I've thought about doing it this way and then just storing deltas for when the scrambled data doesn't match exactly (since the deltas would allow creation of the scrambled data from the unscrambled data and would typically be much smaller than the entire scrambled image). That's probably what I'll end up doing, but I also may look into adding metadata to an archival format like Aaru if it's possible.

I wanted to make sure there wasn't a better way to do it using some existing, standardized approach before I came up with my own solution. It sounds like there's not, unfortunately.

Scrambling is a simple math involving shift register, it's a trivial implementation.
Delta is ineffective here and it will be as big as the data track (data is scrambled, audio is unscrambled).
The most annoying thing in this conversion process is to actually know which sector is audio and which is data, scm doesn't have that info so you will have to extract it from TOC to be absolutely sure (you can go by data sync header but there is no guarantee there won't be such sequence in audio sector).

5 (edited by scsi_wuzzy 2022-04-07 13:23:36)

superg wrote:

Scrambling is a simple math involving shift register, it's a trivial implementation.
Delta is ineffective here and it will be as big as the data track (data is scrambled, audio is unscrambled).
The most annoying thing in this conversion process is to actually know which sector is audio and which is data, scm doesn't have that info so you will have to extract it from TOC to be absolutely sure (you can go by data sync header but there is no guarantee there won't be such sequence in audio sector).

I didn't mean a delta between unscrambled and scrambled. What I meant is that it's not necessarily guaranteed that a re-scrambled data track will match the original scrambled one read from the disc. Specifically, error sectors in the descrambled image are replaced with dummy data, so, when those sectors are re-scrambled, you won't get the original scrambled data back.

Because of this, I was thinking of using deltas between the original scrambled data and the rescrambled data. For most any unprotected disc, the files will match exactly. For discs with errors, the rescrambled data for error sectors won't match the data returned by the drive, so the delta will just have to store the differences for these sectors.

I was thinking this would be a better solution than just storing both the unscrambled and scrambled data, as it would be much smaller. For many discs, it would basically eliminate the storage of the scrambled data altogether, since you can recreate it. For other discs, it would require just storing a delta large enough to reconstruct those sectors that don't rescramble to the original data, which, for most discs, is only a few hundred sectors at most.

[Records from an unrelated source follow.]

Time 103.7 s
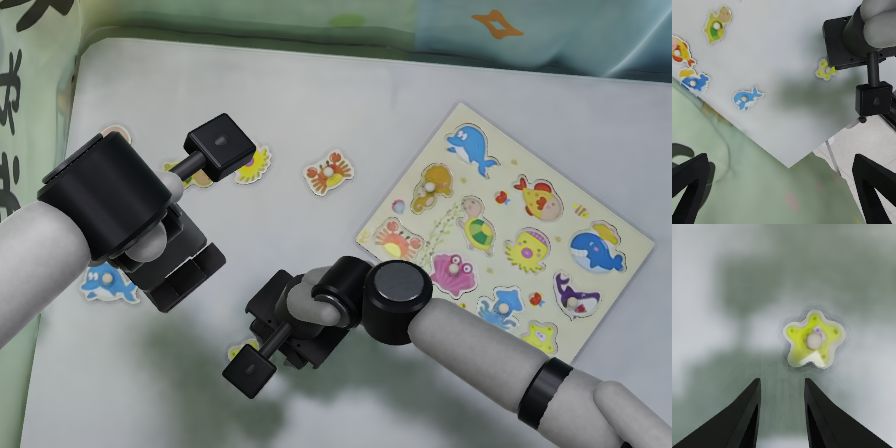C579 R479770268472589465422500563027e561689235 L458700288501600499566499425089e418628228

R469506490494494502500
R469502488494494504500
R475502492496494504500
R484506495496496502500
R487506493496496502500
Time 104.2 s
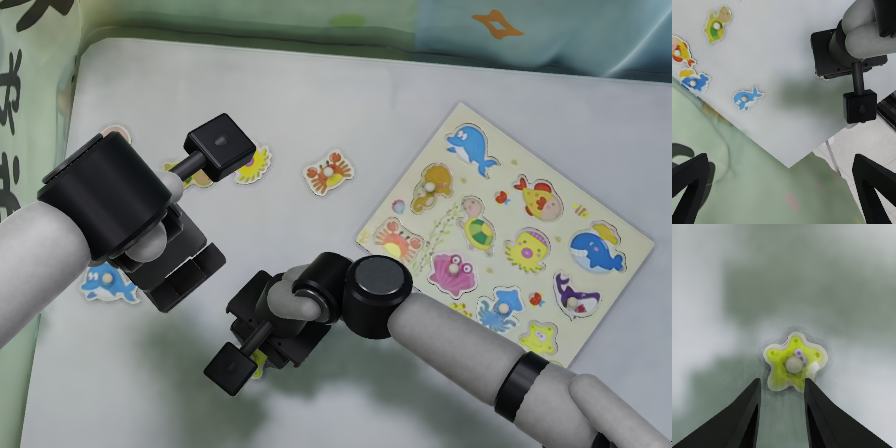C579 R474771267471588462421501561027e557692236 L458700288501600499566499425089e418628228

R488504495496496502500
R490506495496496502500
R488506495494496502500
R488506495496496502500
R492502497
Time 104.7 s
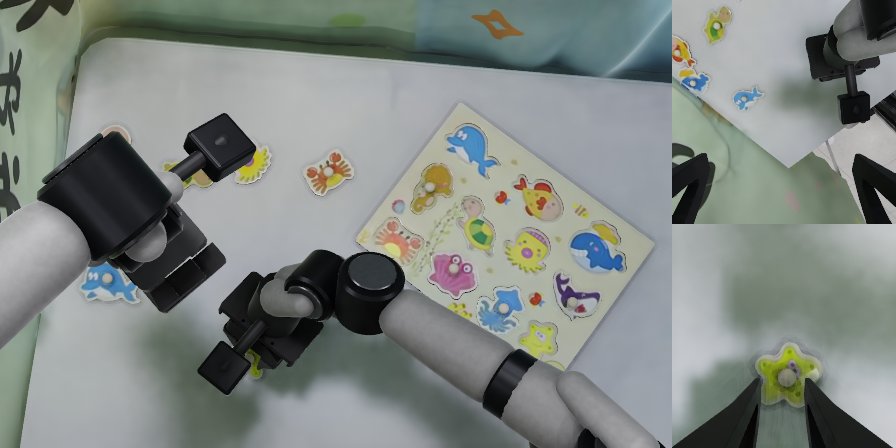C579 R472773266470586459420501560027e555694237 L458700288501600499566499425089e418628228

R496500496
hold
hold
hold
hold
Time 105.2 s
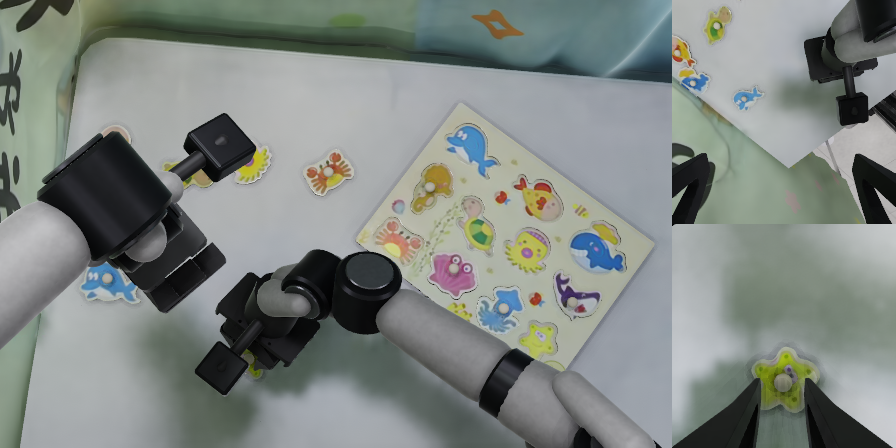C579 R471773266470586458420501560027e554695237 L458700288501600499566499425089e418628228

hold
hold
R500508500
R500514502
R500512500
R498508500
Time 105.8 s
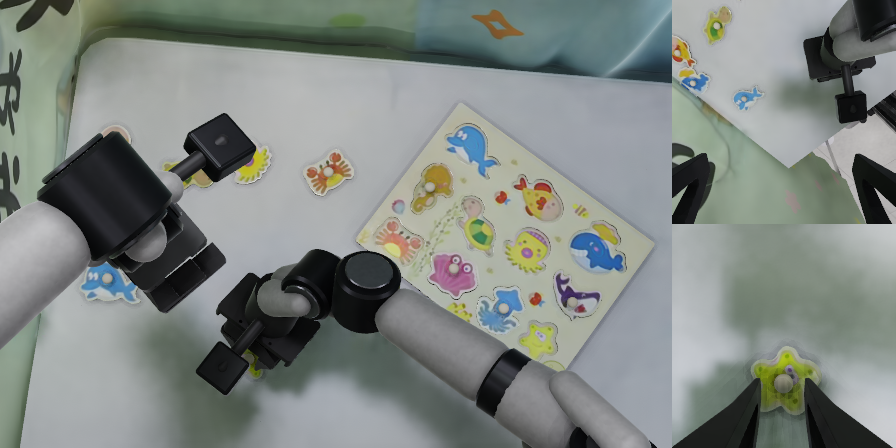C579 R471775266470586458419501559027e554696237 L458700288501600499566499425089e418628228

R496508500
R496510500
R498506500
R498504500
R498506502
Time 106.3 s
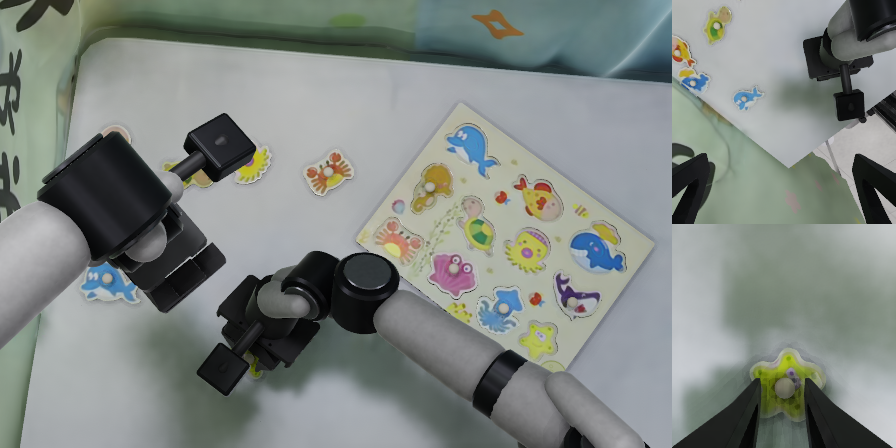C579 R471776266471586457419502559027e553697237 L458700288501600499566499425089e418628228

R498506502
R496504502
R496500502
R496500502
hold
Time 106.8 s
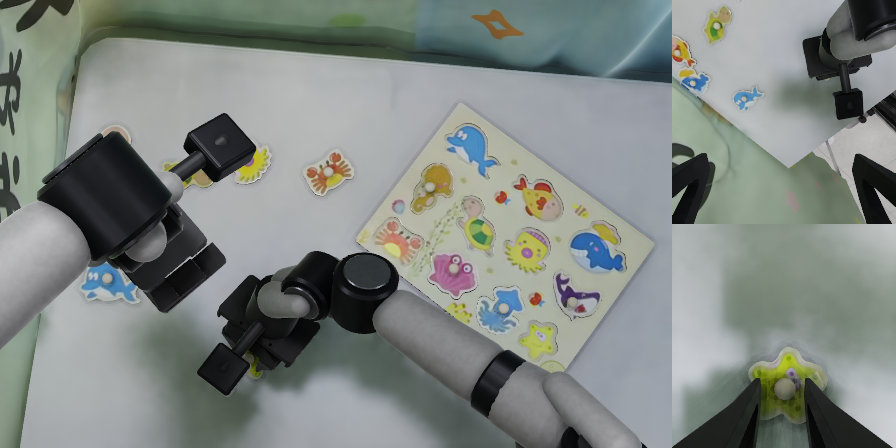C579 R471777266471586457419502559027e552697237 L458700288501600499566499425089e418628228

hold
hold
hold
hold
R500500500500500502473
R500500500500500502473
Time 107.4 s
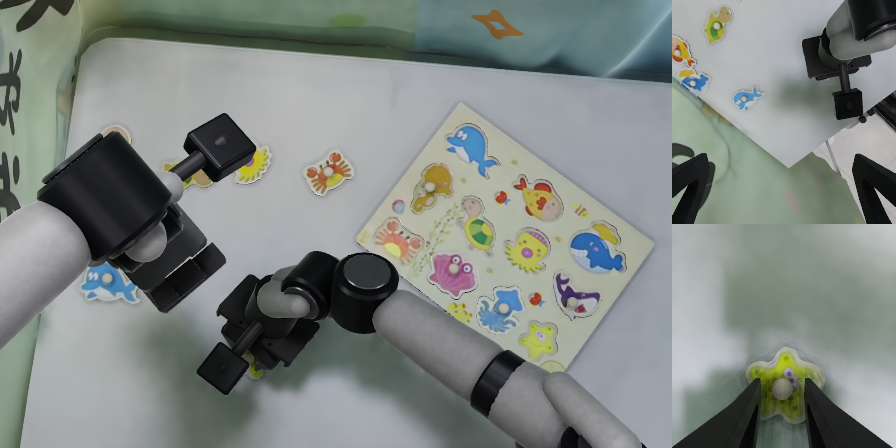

Regarding the TOC concerns, I was thinking maybe something even simpler than that. I don't necessarily care if I know exactly which sectors, according to the TOC, are data or not. I just want to have a compact way to recreate the original scrambled data from the drive while storing the more useful unscrambled image for day-to-day use. I was thinking it should be possible to just go through the unscrambled image looking for the 00 FF ... FF 00 sync pattern at each sector offset and then doing the XOR with the scrambling table for all the sectors found that way. If there's no sync, just write out the sector as-is. Then, after having done that, compare this rescrambled image with the original scrambled image that DIC read in from the drive. If the images matche, nothing new needs to be stored except a note that the scrambled image can be trivially recreated from the unscrambled image, and we can delete the scrambled image. If it doesn't match, make a delta between the rescrambled image and the original scrambled one read in from the drive, and then delete the original one. Then, we can in the future recreate the original by rescrambling the unscrambled image and then applying the delta.

My real hope, though, was that Aaru or some other package would have the option to simultaneously store both unscrambled and scrambled using some kind of internal representation like I've described in order to save space. I don't think such package exists, though.